How we got to the DPF.
Chandani Patel Thompson
Director, Legal and Privacy Leader | Speaker | Author | Expert Problem Solver
Back in July of 2020, companies were left with uncertainties regarding how to transfer personal data across the Atlantic while complying with the EU's General Data Protection Regulation (GDPR). The Court of Justice of the European Union (CJEU) in the case of "Schrems II" had ruled that the Privacy Shield did not adequately protect the privacy rights of European citizens when their data was transferred to the United States due to concerns over US government surveillance practices.
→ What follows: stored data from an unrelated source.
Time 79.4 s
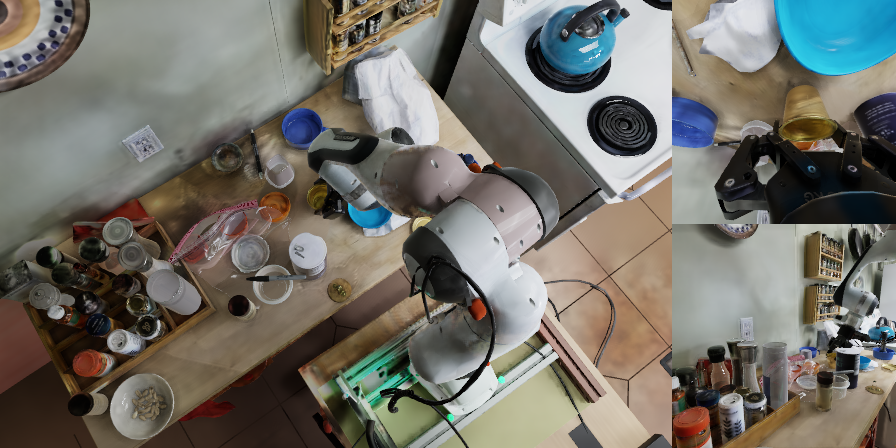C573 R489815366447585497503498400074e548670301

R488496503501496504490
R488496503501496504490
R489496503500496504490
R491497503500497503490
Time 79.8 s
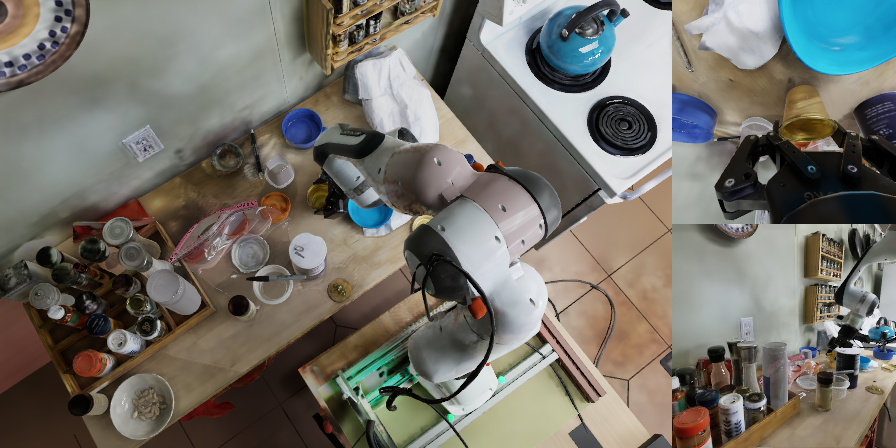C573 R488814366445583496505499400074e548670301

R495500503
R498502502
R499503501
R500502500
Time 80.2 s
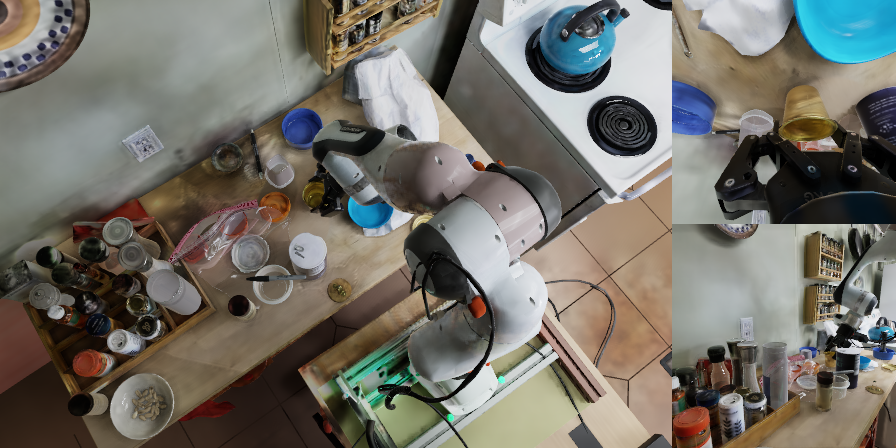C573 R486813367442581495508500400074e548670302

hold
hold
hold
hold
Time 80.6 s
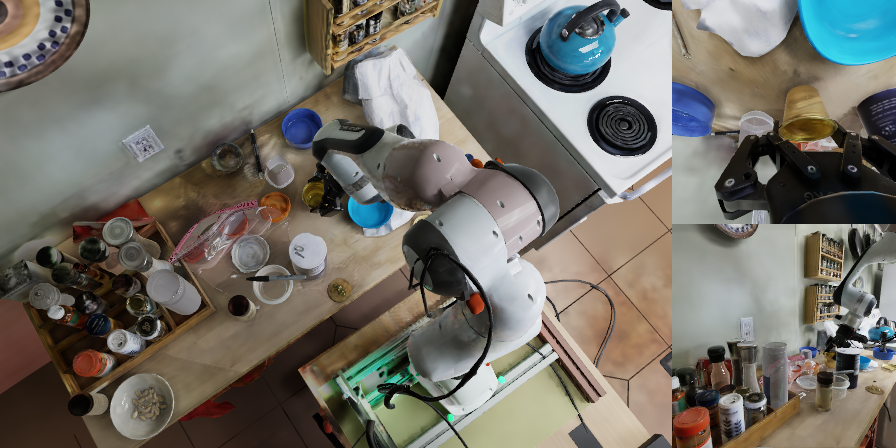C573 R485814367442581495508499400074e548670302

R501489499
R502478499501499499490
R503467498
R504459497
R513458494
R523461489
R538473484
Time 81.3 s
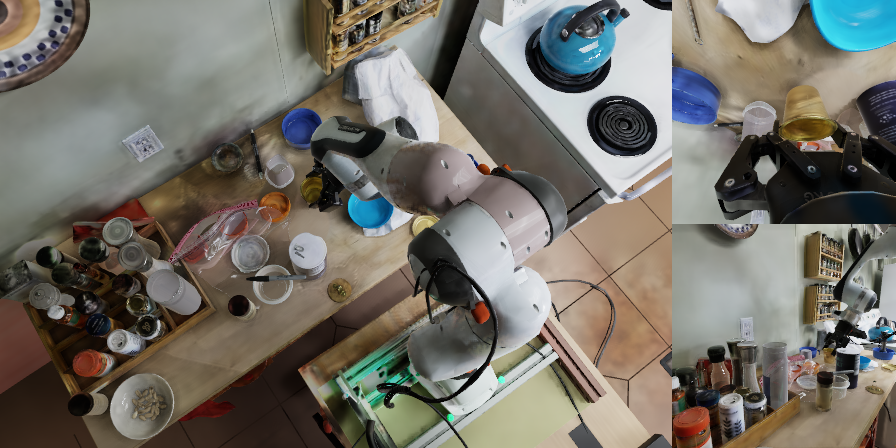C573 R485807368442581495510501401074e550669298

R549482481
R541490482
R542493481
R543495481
This has caused companies to turn to other mechanisms to legitimize data transfers, such as Standard Contractual Clauses (SCCs). SCCs are standard data protection clauses adopted by the European Commission that set out the obligations of data exporters and importers when transferring personal data. However, the "Schrems II" ruling has also put SCCs under scrutiny, and companies are required to conduct case-by-case assessments, better known as "Transfer Impact Assessments" (TIA's), to ensure that data transfers offer an adequate level of protection.
The European Commission and the U.S. Department of Commerce had been working to negotiate a new EU-US Privacy Shield or an alternative framework that could replace it. After many challenges, that day finally came on July 10th, 2023, three years later.
Titled the EU-US Data Privacy Framework or "DPF," this alternative framework allows the free and "safe" data transfers between the two regions without additional privacy safeguards, meaning no SCCs or TIAs required.
US companies can?join?the framework by committing to various other privacy obligations, such as ensuring data is protected when shared with third parties, and deleting personal data when it is no longer needed. The decision’s safeguards also stem from the White House’s?Executive Order last year on the framework. The safeguards?include?limiting government access to data to whatever is “necessary and proportionate to protect national security”. Intelligence agencies will be monitored carefully to ensure that their surveillance activities are limited.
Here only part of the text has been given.